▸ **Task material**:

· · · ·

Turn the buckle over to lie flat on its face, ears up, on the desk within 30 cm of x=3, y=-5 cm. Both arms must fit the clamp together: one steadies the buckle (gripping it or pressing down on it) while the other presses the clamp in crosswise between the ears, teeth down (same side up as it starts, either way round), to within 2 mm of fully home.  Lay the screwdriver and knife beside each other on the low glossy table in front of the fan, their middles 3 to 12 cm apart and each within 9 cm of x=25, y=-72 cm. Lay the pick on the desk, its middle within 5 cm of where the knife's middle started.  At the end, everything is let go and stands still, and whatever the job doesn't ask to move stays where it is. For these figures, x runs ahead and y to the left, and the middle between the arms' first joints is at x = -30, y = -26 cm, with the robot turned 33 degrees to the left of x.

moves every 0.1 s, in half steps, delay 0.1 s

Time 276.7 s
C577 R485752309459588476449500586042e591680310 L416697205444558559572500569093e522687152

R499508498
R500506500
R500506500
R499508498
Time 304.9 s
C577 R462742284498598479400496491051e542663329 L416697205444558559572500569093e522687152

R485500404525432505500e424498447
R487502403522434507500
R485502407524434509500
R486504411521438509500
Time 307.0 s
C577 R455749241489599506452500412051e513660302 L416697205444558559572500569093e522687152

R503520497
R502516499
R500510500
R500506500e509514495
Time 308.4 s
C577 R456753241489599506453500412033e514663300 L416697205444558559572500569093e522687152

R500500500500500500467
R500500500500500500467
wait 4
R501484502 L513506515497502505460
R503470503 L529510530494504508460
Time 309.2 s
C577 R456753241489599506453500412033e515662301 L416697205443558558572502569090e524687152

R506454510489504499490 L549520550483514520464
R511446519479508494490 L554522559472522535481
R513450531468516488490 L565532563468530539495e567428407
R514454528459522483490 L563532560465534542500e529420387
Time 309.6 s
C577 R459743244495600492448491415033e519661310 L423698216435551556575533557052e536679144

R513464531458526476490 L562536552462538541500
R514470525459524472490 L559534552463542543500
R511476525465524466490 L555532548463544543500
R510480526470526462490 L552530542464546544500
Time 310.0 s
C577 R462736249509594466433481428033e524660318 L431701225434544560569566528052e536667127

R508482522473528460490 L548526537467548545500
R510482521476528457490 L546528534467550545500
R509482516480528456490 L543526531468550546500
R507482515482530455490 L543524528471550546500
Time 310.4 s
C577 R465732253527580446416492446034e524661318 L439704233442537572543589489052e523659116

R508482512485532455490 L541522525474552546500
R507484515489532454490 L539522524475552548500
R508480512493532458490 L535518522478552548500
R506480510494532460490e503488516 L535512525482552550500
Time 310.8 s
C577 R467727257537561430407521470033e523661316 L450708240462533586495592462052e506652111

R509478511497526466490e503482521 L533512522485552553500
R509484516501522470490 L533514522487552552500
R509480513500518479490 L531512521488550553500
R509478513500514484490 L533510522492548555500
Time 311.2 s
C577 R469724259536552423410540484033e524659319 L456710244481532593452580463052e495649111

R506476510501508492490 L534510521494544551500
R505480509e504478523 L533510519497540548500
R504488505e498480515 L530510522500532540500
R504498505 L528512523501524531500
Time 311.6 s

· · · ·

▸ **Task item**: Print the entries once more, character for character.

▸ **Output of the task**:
Turn the buckle over to lie flat on its face, ears up, on the desk within 30 cm of x=3, y=-5 cm. Both arms must fit the clamp together: one steadies the buckle (gripping it or pressing down on it) while the other presses the clamp in crosswise between the ears, teeth down (same side up as it starts, either way round), to within 2 mm of fully home.  Lay the screwdriver and knife beside each other on the low glossy table in front of the fan, their middles 3 to 12 cm apart and each within 9 cm of x=25, y=-72 cm. Lay the pick on the desk, its middle within 5 cm of where the knife's middle started.  At the end, everything is let go and stands still, and whatever the job doesn't ask to move stays where it is. For these figures, x runs ahead and y to the left, and the middle between the arms' first joints is at x = -30, y = -26 cm, with the robot turned 33 degrees to the left of x.

moves every 0.1 s, in half steps, delay 0.1 s

Time 276.7 s
C577 R485752309459588476449500586042e591680310 L416697205444558559572500569093e522687152

R499508498
R500506500
R500506500
R499508498
Time 304.9 s
C577 R462742284498598479400496491051e542663329 L416697205444558559572500569093e522687152

R485500404525432505500e424498447
R487502403522434507500
R485502407524434509500
R486504411521438509500
Time 307.0 s
C577 R455749241489599506452500412051e513660302 L416697205444558559572500569093e522687152

R503520497
R502516499
R500510500
R500506500e509514495
Time 308.4 s
C577 R456753241489599506453500412033e514663300 L416697205444558559572500569093e522687152

R500500500500500500467
R500500500500500500467
wait 4
R501484502 L513506515497502505460
R503470503 L529510530494504508460
Time 309.2 s
C577 R456753241489599506453500412033e515662301 L416697205443558558572502569090e524687152

R506454510489504499490 L549520550483514520464
R511446519479508494490 L554522559472522535481
R513450531468516488490 L565532563468530539495e567428407
R514454528459522483490 L563532560465534542500e529420387
Time 309.6 s
C577 R459743244495600492448491415033e519661310 L423698216435551556575533557052e536679144

R513464531458526476490 L562536552462538541500
R514470525459524472490 L559534552463542543500
R511476525465524466490 L555532548463544543500
R510480526470526462490 L552530542464546544500
Time 310.0 s
C577 R462736249509594466433481428033e524660318 L431701225434544560569566528052e536667127

R508482522473528460490 L548526537467548545500
R510482521476528457490 L546528534467550545500
R509482516480528456490 L543526531468550546500
R507482515482530455490 L543524528471550546500
Time 310.4 s
C577 R465732253527580446416492446034e524661318 L439704233442537572543589489052e523659116

R508482512485532455490 L541522525474552546500
R507484515489532454490 L539522524475552548500
R508480512493532458490 L535518522478552548500
R506480510494532460490e503488516 L535512525482552550500
Time 310.8 s
C577 R467727257537561430407521470033e523661316 L450708240462533586495592462052e506652111

R509478511497526466490e503482521 L533512522485552553500
R509484516501522470490 L533514522487552552500
R509480513500518479490 L531512521488550553500
R509478513500514484490 L533510522492548555500
Time 311.2 s
C577 R469724259536552423410540484033e524659319 L456710244481532593452580463052e495649111

R506476510501508492490 L534510521494544551500
R505480509e504478523 L533510519497540548500
R504488505e498480515 L530510522500532540500
R504498505 L528512523501524531500
Time 311.6 s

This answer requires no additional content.